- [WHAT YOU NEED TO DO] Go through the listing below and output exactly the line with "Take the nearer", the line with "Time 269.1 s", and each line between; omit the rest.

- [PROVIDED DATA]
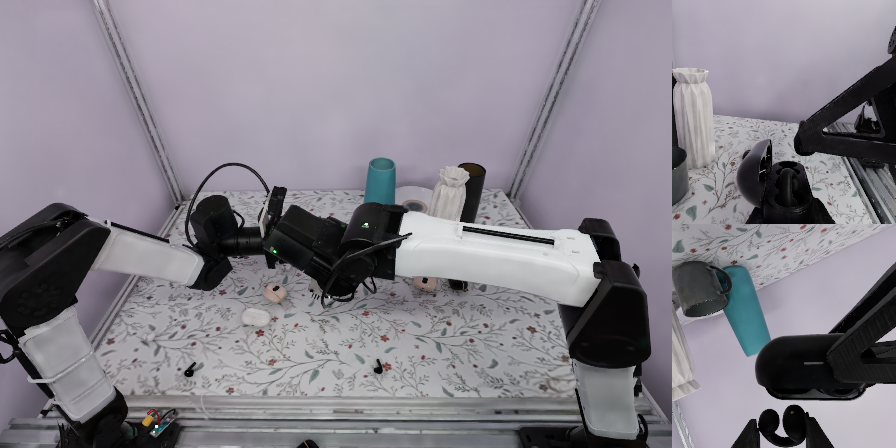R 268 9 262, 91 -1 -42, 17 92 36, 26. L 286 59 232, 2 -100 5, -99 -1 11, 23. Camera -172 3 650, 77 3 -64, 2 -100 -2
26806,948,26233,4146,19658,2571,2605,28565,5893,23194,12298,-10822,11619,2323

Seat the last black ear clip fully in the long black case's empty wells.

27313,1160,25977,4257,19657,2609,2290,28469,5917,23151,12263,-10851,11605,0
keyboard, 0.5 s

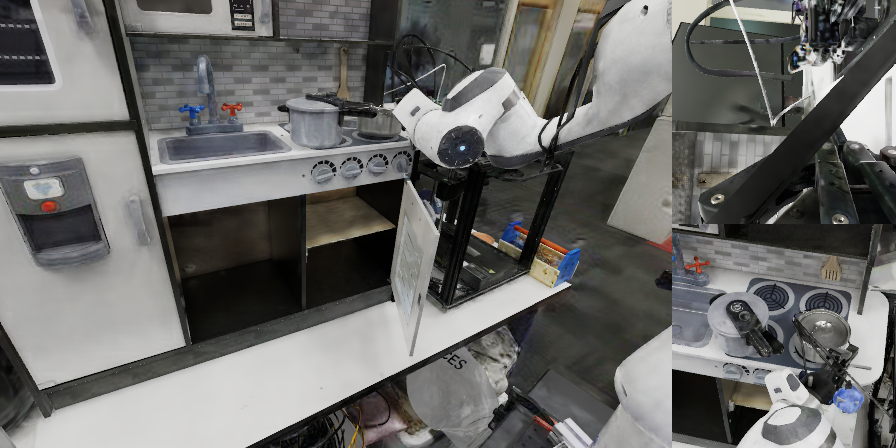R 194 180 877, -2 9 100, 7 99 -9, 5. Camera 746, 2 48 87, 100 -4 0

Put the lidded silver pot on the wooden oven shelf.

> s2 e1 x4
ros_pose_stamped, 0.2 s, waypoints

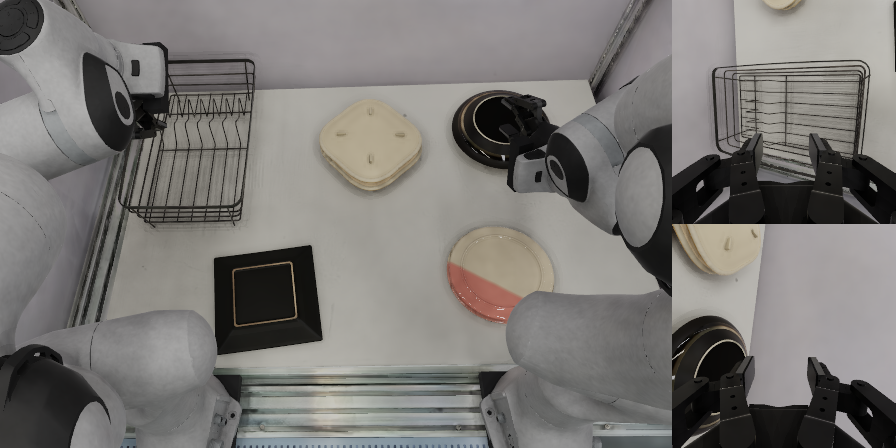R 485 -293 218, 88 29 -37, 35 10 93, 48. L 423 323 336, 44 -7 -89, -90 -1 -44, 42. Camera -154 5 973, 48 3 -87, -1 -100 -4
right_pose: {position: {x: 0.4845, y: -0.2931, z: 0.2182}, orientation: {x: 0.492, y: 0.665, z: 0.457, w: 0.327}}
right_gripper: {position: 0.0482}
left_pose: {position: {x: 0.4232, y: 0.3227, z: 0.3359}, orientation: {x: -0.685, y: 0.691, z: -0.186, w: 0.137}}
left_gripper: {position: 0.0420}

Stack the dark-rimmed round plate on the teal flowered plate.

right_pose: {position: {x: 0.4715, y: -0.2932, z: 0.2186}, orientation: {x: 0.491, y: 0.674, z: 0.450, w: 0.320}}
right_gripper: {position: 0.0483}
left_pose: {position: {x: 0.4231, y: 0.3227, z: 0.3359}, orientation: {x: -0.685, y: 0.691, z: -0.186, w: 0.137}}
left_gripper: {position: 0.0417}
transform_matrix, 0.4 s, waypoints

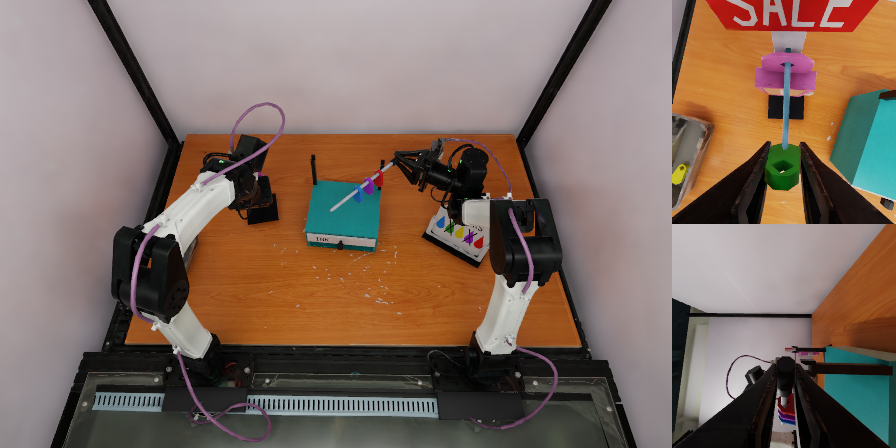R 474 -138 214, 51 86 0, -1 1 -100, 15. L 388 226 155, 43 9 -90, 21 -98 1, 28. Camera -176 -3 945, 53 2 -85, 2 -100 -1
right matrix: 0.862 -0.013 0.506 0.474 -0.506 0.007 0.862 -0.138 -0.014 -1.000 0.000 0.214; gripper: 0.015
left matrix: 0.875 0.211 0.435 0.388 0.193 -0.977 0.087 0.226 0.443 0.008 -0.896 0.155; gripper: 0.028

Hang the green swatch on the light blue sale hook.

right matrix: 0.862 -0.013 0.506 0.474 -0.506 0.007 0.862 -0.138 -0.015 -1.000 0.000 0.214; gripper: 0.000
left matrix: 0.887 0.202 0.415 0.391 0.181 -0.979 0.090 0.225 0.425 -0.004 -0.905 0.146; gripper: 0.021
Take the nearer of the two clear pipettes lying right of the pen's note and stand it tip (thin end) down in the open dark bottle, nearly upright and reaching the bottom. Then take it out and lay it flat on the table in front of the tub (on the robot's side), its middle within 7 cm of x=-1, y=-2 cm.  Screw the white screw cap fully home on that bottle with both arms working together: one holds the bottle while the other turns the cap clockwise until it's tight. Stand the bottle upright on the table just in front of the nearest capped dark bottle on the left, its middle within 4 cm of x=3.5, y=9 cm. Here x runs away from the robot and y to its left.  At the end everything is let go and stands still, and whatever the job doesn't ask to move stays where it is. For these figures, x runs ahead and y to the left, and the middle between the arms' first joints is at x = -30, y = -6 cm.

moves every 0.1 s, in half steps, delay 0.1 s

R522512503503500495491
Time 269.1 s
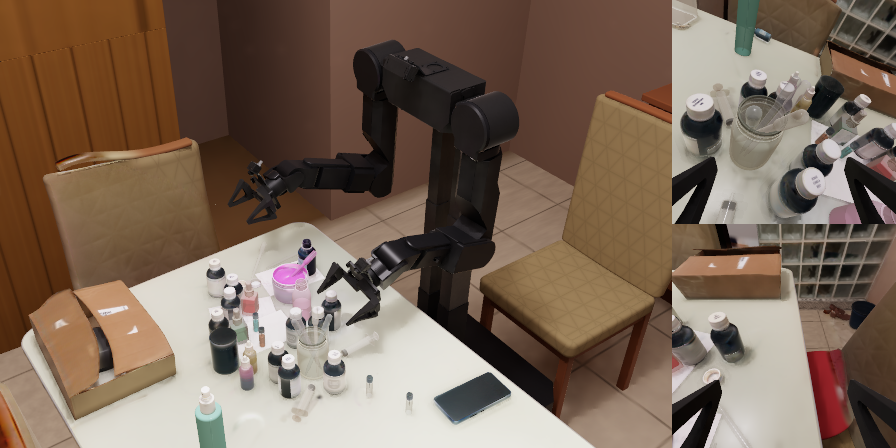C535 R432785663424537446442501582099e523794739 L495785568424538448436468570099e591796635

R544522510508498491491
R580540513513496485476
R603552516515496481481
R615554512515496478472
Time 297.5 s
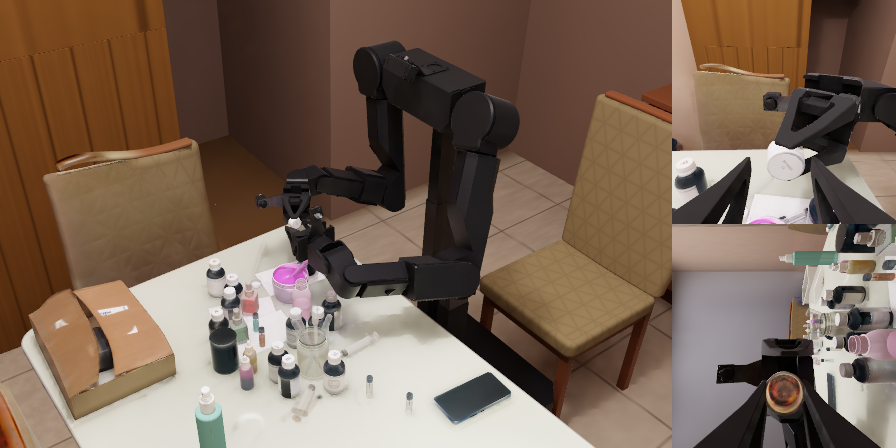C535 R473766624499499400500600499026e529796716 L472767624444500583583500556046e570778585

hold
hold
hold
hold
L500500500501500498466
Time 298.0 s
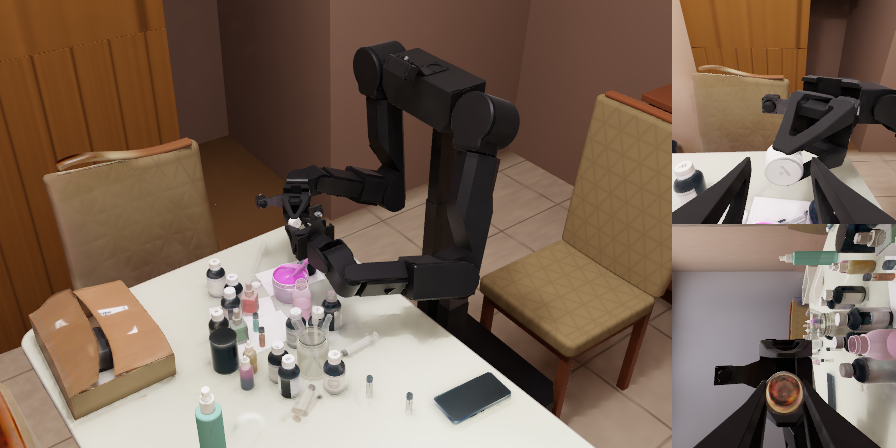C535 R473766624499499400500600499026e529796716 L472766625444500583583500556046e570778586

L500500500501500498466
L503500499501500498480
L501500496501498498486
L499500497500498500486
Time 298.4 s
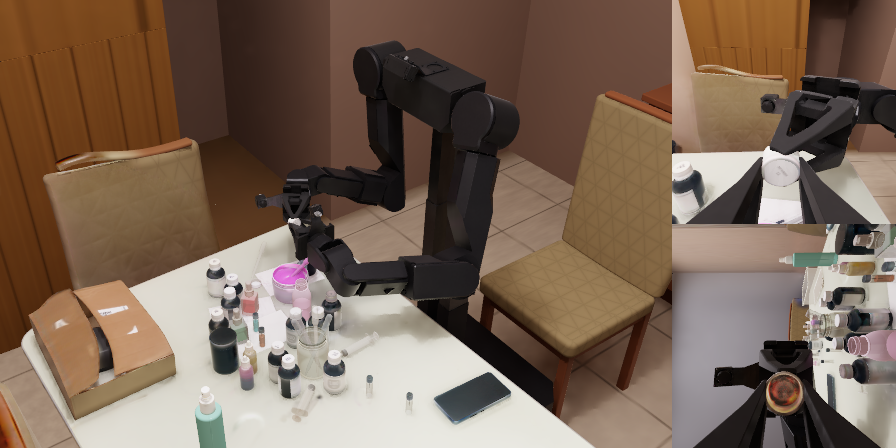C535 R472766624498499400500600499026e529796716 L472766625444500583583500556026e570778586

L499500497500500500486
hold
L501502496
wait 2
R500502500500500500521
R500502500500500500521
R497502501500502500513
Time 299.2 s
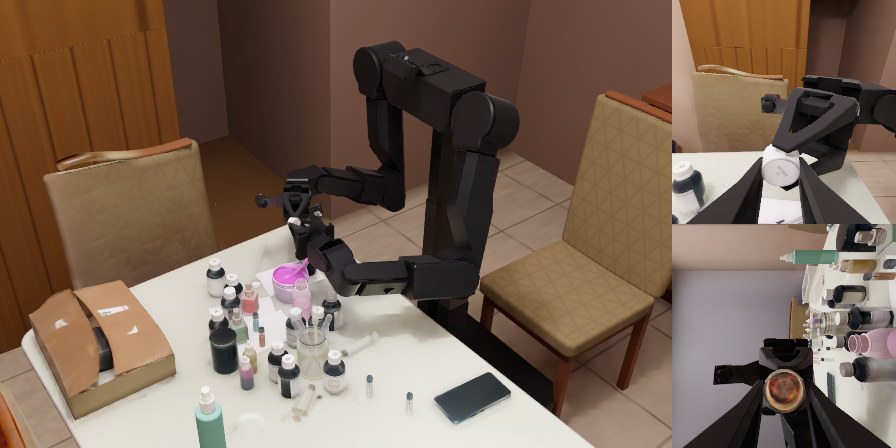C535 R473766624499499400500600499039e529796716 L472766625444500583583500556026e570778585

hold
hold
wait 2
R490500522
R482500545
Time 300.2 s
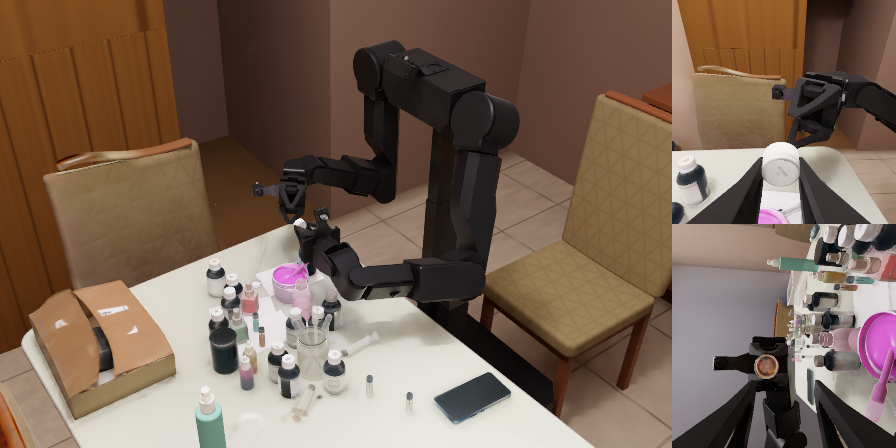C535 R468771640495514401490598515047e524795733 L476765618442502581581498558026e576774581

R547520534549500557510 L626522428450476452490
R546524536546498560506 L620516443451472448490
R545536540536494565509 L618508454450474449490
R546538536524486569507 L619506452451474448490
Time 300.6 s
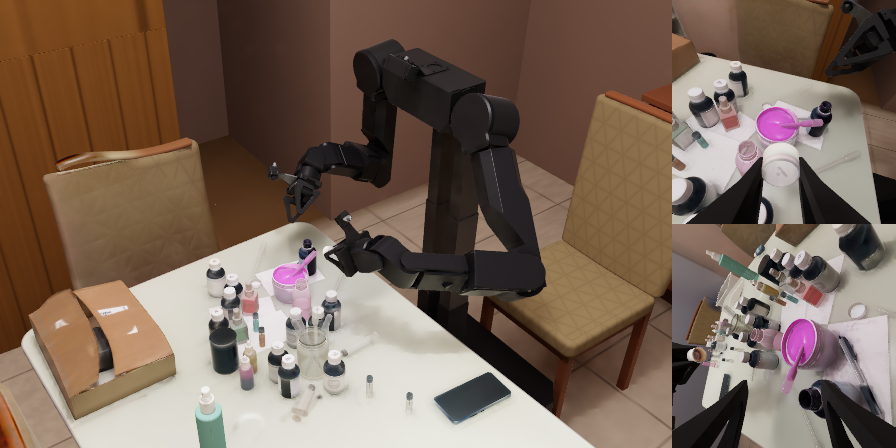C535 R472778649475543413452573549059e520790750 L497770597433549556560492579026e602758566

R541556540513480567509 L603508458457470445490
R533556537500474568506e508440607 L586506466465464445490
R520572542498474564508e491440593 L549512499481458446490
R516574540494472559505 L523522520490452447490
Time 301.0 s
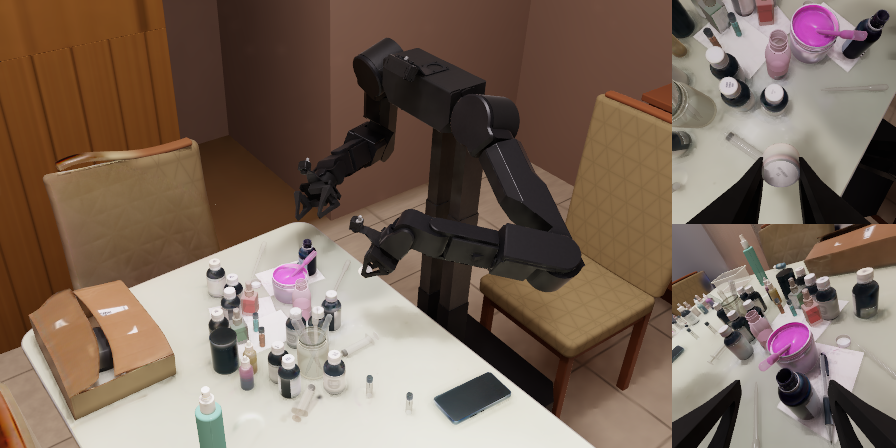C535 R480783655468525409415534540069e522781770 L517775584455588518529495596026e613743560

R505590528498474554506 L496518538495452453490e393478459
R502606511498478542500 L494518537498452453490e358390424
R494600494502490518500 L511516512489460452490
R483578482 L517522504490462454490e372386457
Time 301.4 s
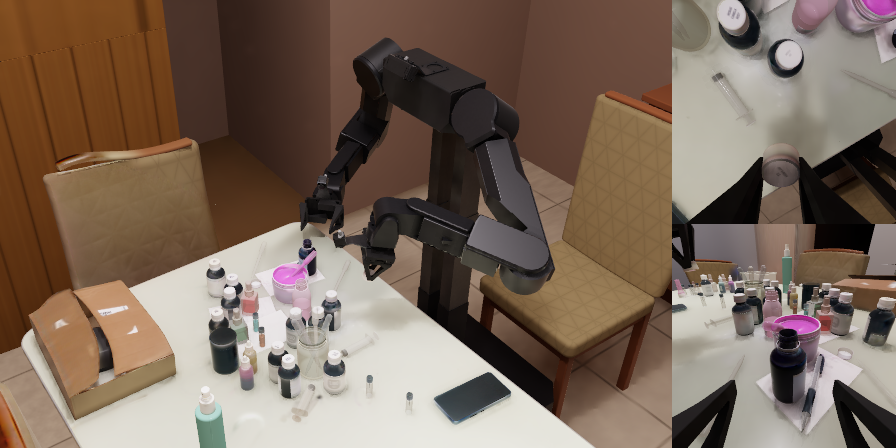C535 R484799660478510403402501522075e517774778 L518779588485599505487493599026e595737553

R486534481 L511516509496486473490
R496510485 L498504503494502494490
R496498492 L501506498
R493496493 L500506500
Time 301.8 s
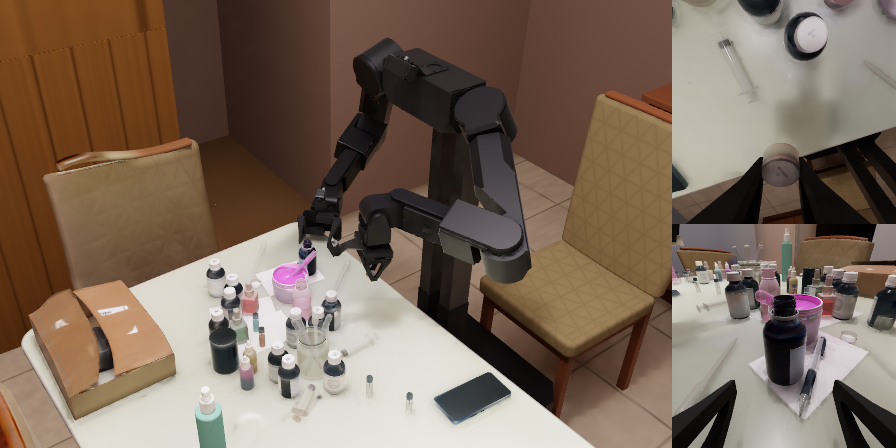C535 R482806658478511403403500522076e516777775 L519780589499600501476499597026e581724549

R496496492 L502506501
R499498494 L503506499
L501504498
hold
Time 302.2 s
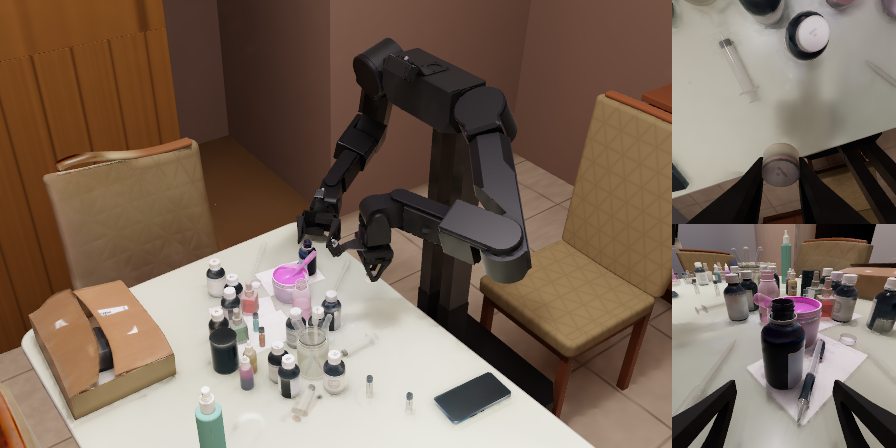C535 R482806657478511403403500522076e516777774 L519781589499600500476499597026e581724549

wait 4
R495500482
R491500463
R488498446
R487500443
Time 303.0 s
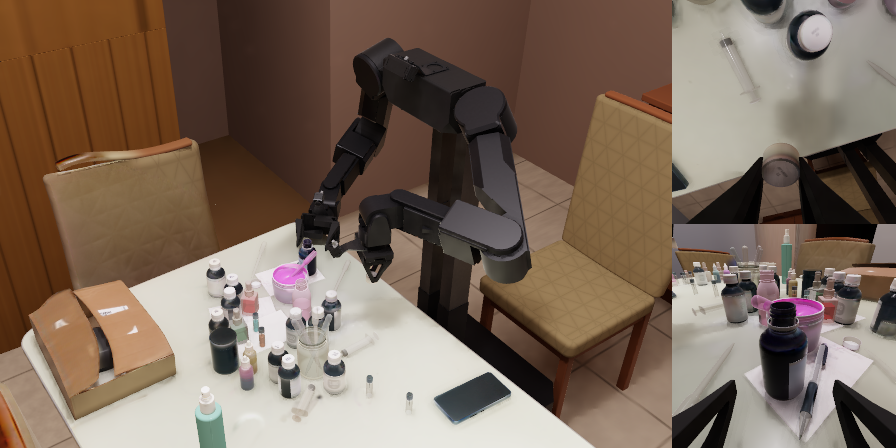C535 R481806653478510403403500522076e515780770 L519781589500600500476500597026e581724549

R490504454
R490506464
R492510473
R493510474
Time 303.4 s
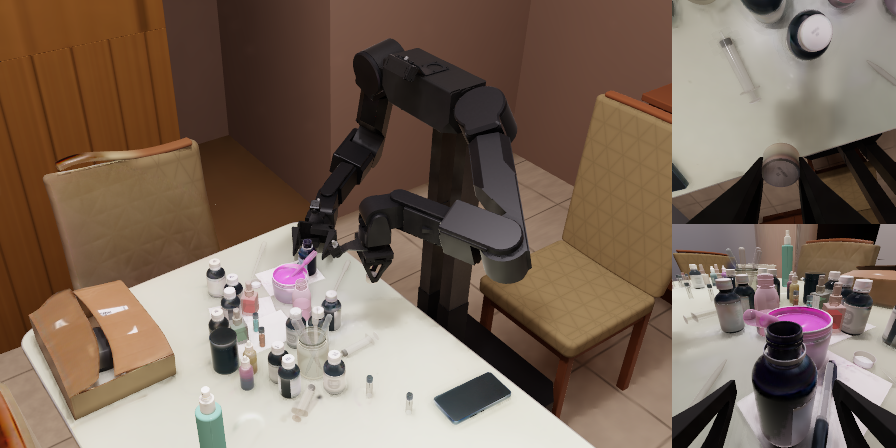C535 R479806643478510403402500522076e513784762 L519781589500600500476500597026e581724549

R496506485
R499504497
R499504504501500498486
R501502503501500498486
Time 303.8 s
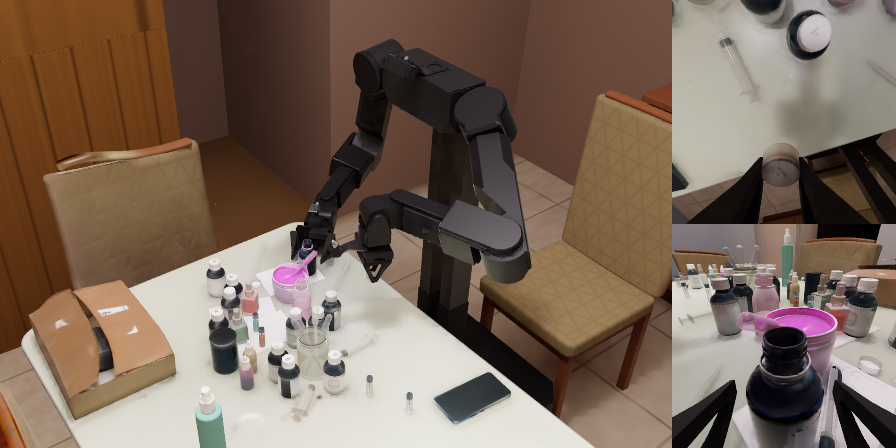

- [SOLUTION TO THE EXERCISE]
Take the nearer of the two clear pipettes lying right of the pen's note and stand it tip (thin end) down in the open dark bottle, nearly upright and reaching the bottom. Then take it out and lay it flat on the table in front of the tub (on the robot's side), its middle within 7 cm of x=-1, y=-2 cm.  Screw the white screw cap fully home on that bottle with both arms working together: one holds the bottle while the other turns the cap clockwise until it's tight. Stand the bottle upright on the table just in front of the nearest capped dark bottle on the left, its middle within 4 cm of x=3.5, y=9 cm. Here x runs away from the robot and y to its left.  At the end everything is let go and stands still, and whatever the job doesn't ask to move stays where it is. For these figures, x runs ahead and y to the left, and the middle between the arms' first joints is at x = -30, y = -6 cm.

moves every 0.1 s, in half steps, delay 0.1 s

R522512503503500495491
Time 269.1 s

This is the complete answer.